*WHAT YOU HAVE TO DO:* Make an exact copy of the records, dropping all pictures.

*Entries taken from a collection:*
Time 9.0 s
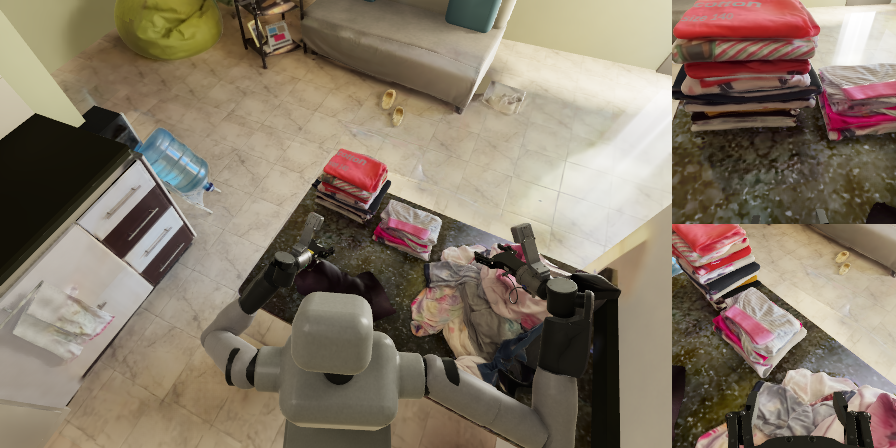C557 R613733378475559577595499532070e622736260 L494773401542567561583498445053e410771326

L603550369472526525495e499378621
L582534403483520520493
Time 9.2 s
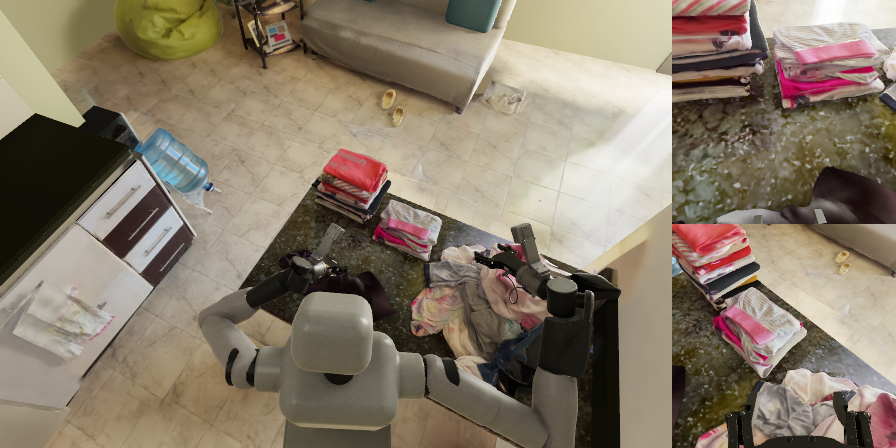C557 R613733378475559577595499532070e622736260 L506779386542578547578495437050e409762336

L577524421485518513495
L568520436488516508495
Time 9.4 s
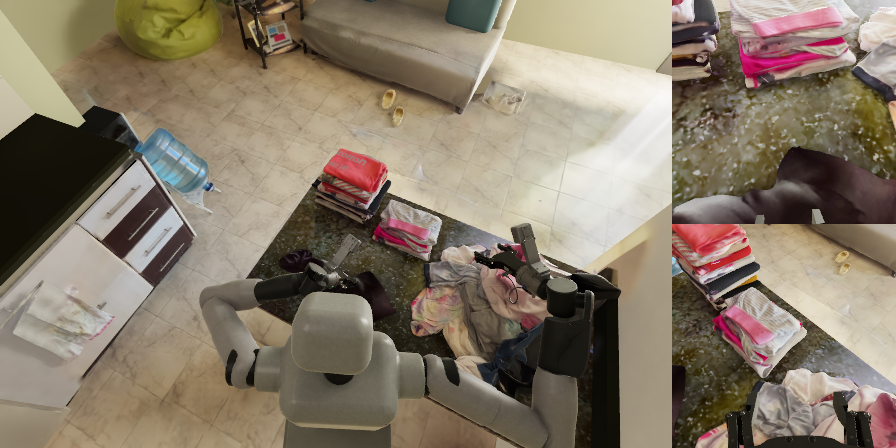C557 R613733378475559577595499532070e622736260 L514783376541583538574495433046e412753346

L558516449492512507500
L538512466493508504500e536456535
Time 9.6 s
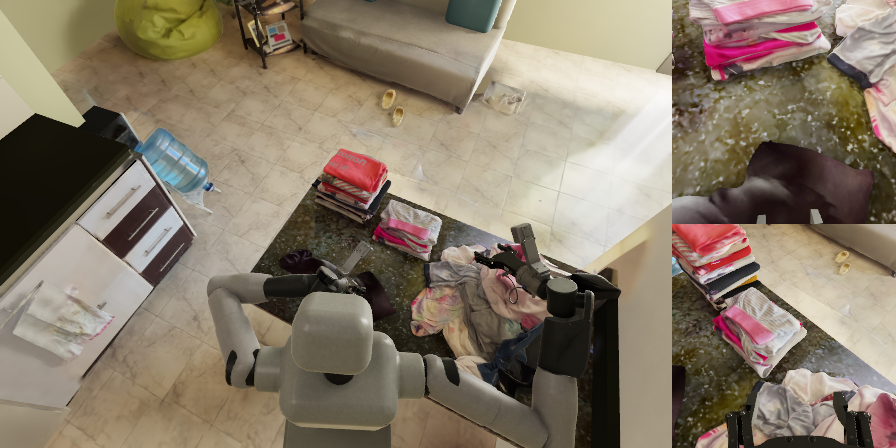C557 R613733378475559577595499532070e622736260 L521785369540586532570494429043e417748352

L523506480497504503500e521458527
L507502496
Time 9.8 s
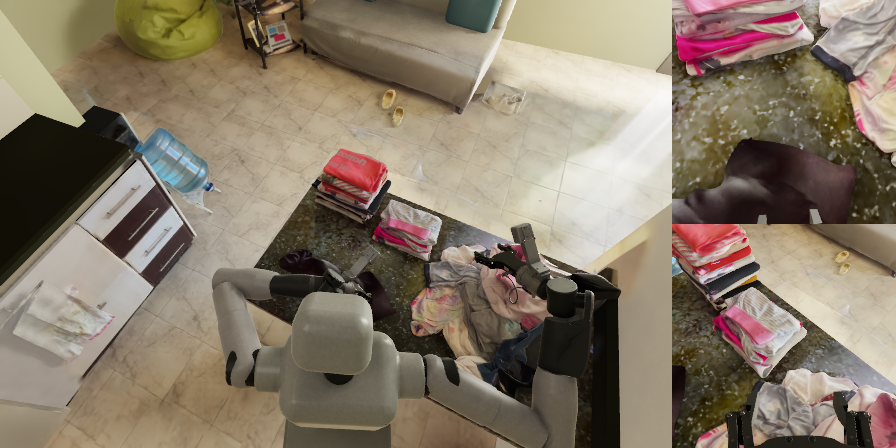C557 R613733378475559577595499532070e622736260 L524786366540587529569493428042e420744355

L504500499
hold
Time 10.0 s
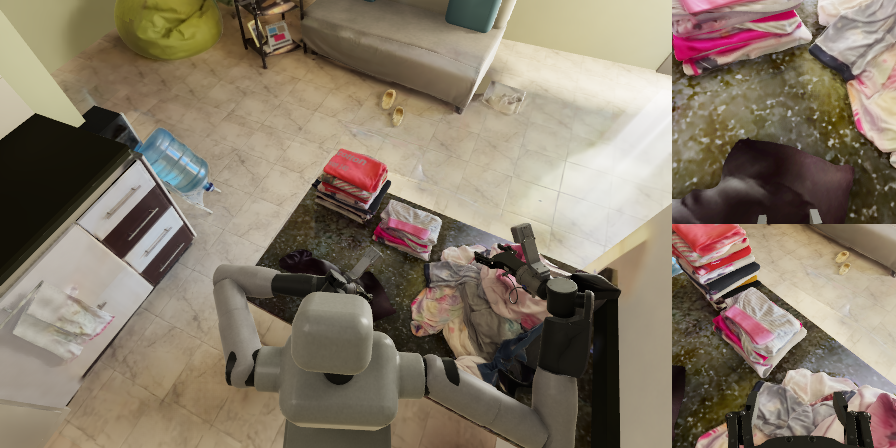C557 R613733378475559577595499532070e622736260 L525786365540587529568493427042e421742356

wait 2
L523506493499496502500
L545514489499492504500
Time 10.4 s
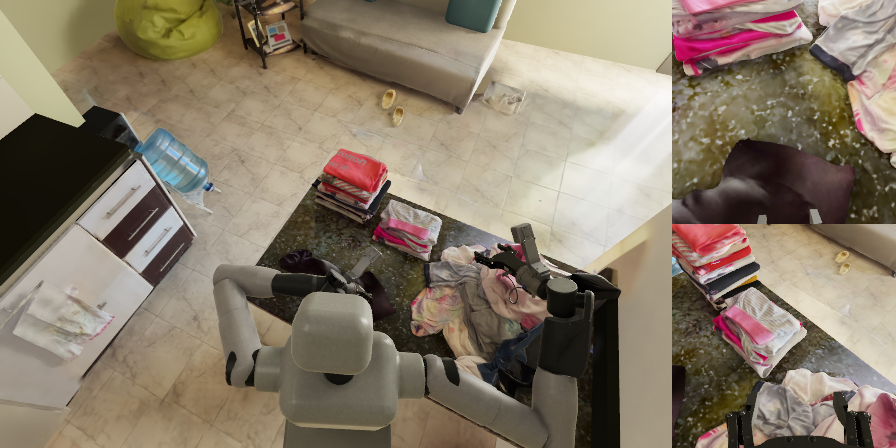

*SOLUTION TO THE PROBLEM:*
Time 9.0 s
C557 R613733378475559577595499532070e622736260 L494773401542567561583498445053e410771326

L603550369472526525495e499378621
L582534403483520520493
Time 9.2 s
C557 R613733378475559577595499532070e622736260 L506779386542578547578495437050e409762336

L577524421485518513495
L568520436488516508495
Time 9.4 s
C557 R613733378475559577595499532070e622736260 L514783376541583538574495433046e412753346

L558516449492512507500
L538512466493508504500e536456535
Time 9.6 s
C557 R613733378475559577595499532070e622736260 L521785369540586532570494429043e417748352

L523506480497504503500e521458527
L507502496
Time 9.8 s
C557 R613733378475559577595499532070e622736260 L524786366540587529569493428042e420744355

L504500499
hold
Time 10.0 s
C557 R613733378475559577595499532070e622736260 L525786365540587529568493427042e421742356

wait 2
L523506493499496502500
L545514489499492504500
Time 10.4 s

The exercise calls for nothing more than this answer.